Puis BAM, Première Guerre mondiale : 1914-1918. Genre confinement, mais avec des champs de bataille, des bombes et zéro internet. Elle se refait une petite santé morale et décide de cleaner sa réputation. Elle est la compagne du baron Pierre Hély d’Oissel, qui ne l’épousera, une fois sa famille calmée, que 40 ans plus tard, lui donnant accès au titre de noblesse qu’elle méritait.

Mais juste avant les hostilités, elle avait rencontré un gars bien : Louis Cartier. La famille n’est pas ravie-ravie non plus (ça commence à faire beaucoup), d’ailleurs ils ne pourront jamais officialiser, mais c’est lui qui va lui permettre de se révéler. En 1917, Louis lui offre un étui à cigarettes décoré d’une panthère entre deux cyprès. En 1919, elle lui commande un vanity case en or et émail Pékin noir, à nouveau décoré de son animal fétiche.

Le bracelet Panthère de Cartier, une création mythique de Jeanne Toussaint.
Le bracelet Panthère de Cartier, une création mythique de Jeanne Toussaint.

Ses idées fusent, elle rejoint la célébrissime maison et crée des sacs et accessoires. Cinq ans plus tard, elle est nommée responsable du département « S » (comme Silver). C’est là que sont conçues les collections « boutiques », plus accessibles que la haute joaillerie. En 1933, nouvelle promo : elle devient directrice de la création. Inédit pour une femme. Les artisans, sertisseurs, dessinateurs se plient à sa vision. Le monde de Cartier tourne autour de ses brillantes idées. 

Et une guerre, encore ! Elle organise la planque des bijoux de ses clients en zone libre, à Biarritz. Pour provoquer l’ennemi et affirmer que ses collègues et elle entrent en résistance, elle crée une broche en forme d’oiseau bleu, blanc et rouge en cage. La Gestapo la convoque après qu’elle a fait exposer le bijou dans la vitrine de la rue de la Paix. Plus tard, à la Libération, elle conçoit une cage ouverte et un oiseau libéré, les ailes déployées. Entre-temps, Louis est mort. Mais elle garde
le cap, portée par la confiance des troupes.

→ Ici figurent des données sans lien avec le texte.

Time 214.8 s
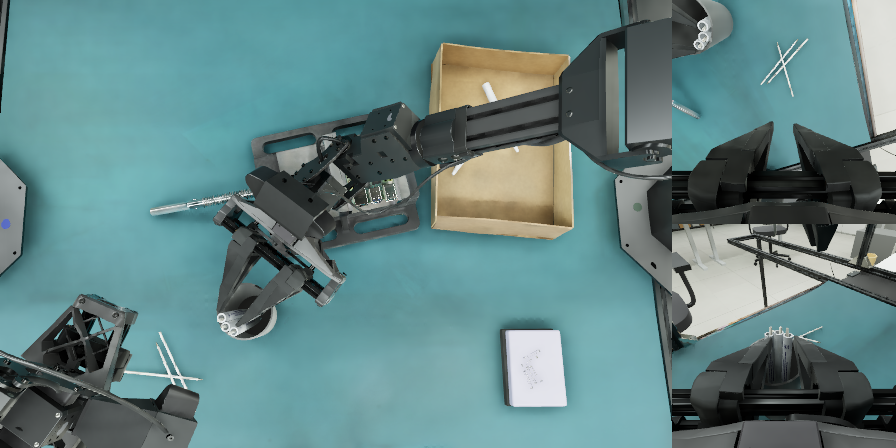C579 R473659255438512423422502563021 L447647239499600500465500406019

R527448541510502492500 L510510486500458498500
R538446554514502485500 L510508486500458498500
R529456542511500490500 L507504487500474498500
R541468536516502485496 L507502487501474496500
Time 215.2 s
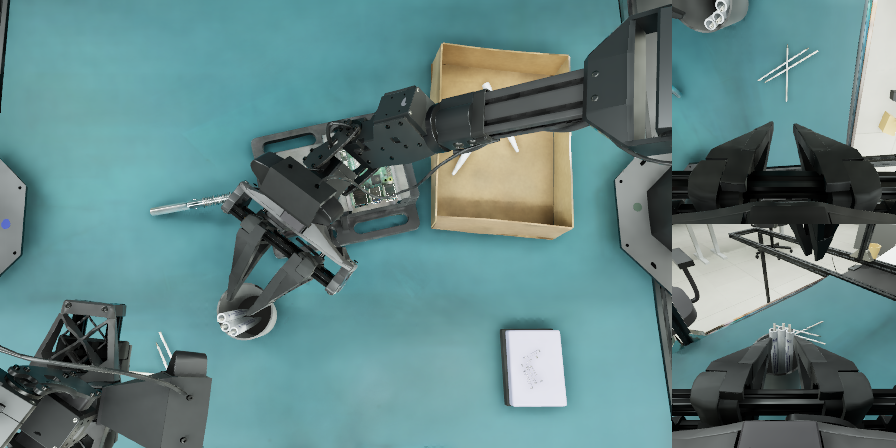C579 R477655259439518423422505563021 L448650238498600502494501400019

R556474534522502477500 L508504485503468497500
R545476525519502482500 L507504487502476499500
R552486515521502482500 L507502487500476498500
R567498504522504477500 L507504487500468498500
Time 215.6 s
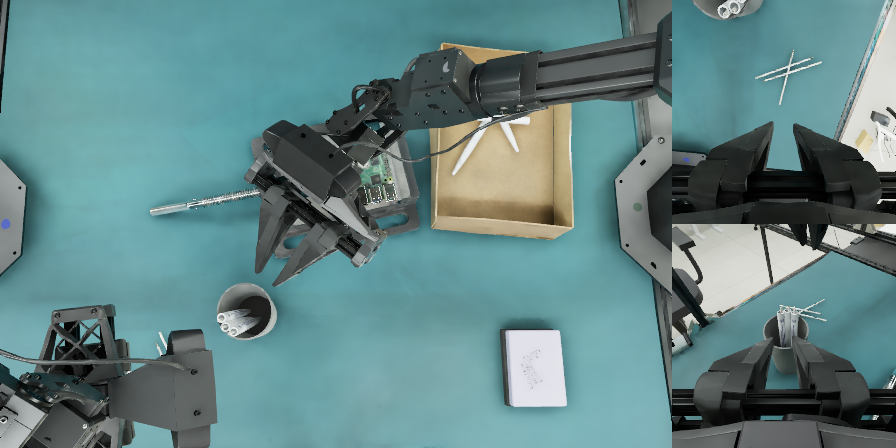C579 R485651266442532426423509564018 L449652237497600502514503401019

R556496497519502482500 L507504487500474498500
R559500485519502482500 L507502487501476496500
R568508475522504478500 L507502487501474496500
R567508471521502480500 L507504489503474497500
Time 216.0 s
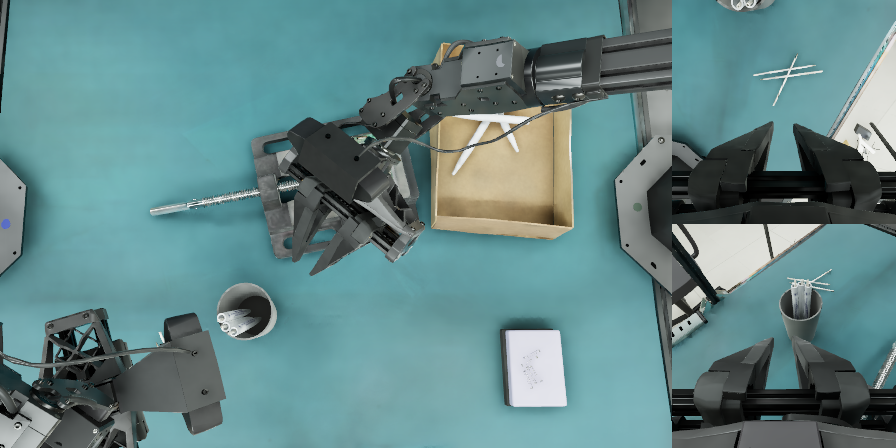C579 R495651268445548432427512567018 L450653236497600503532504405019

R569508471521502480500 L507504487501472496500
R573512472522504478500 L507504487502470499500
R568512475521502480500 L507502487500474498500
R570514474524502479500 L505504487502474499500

Son art n’a pas de limites et les moyens mis à sa disposition semblent inédits : cascades de diamants, grappes de pierres précieuses, gemmes aussi rares qu’énormes… Un talent qui séduit ses plus grands fans : les Windsor. Elle dessine pour la duchesse des broches mythiques, des panthères insensées. Les grandes stars de l’époque ne jurent que par ses animaux uniques, lézards, serpents, qu’elle transforme en colliers, boucles d’oreilles, bracelets d’or, d’émeraudes, de platine, d’émaux colorés... 

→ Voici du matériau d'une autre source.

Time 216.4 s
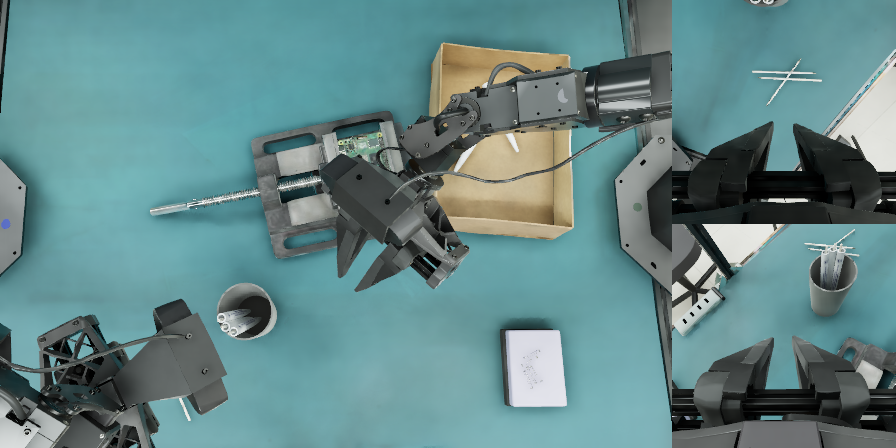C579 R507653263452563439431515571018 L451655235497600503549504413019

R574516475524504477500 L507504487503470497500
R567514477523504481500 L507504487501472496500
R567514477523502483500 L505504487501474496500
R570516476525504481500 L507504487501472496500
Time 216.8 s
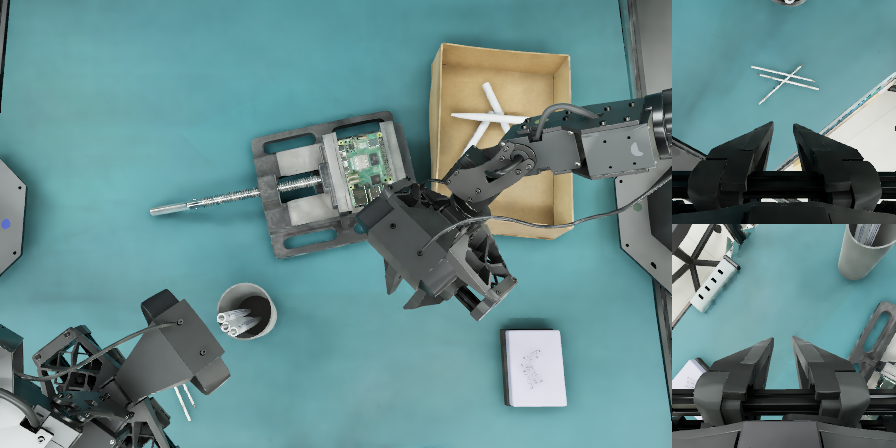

Ce qu’il reste d’elle, disparue en 1976 : tout. Une maison Cartier à jamais reconnaissante, des pièces de joaillerie exceptionnelles, un certain sens de l’élégance, une story à inspirer toutes celles qui ont un genou à terre et un Institut : celui de la parure et de la bijouterie Jeanne Toussaint, à Bruxelles. Un établissement accessible à tous, sans distinction de sexe, d’origine ethnique, de convictions politiques, philosophiques ou religieuses où l’on apprend, entre autres, la bijouterie et la maroquinerie.

Pour que d’autres femmes, elles aussi, tracent devant elles le destin qu’elles méritent.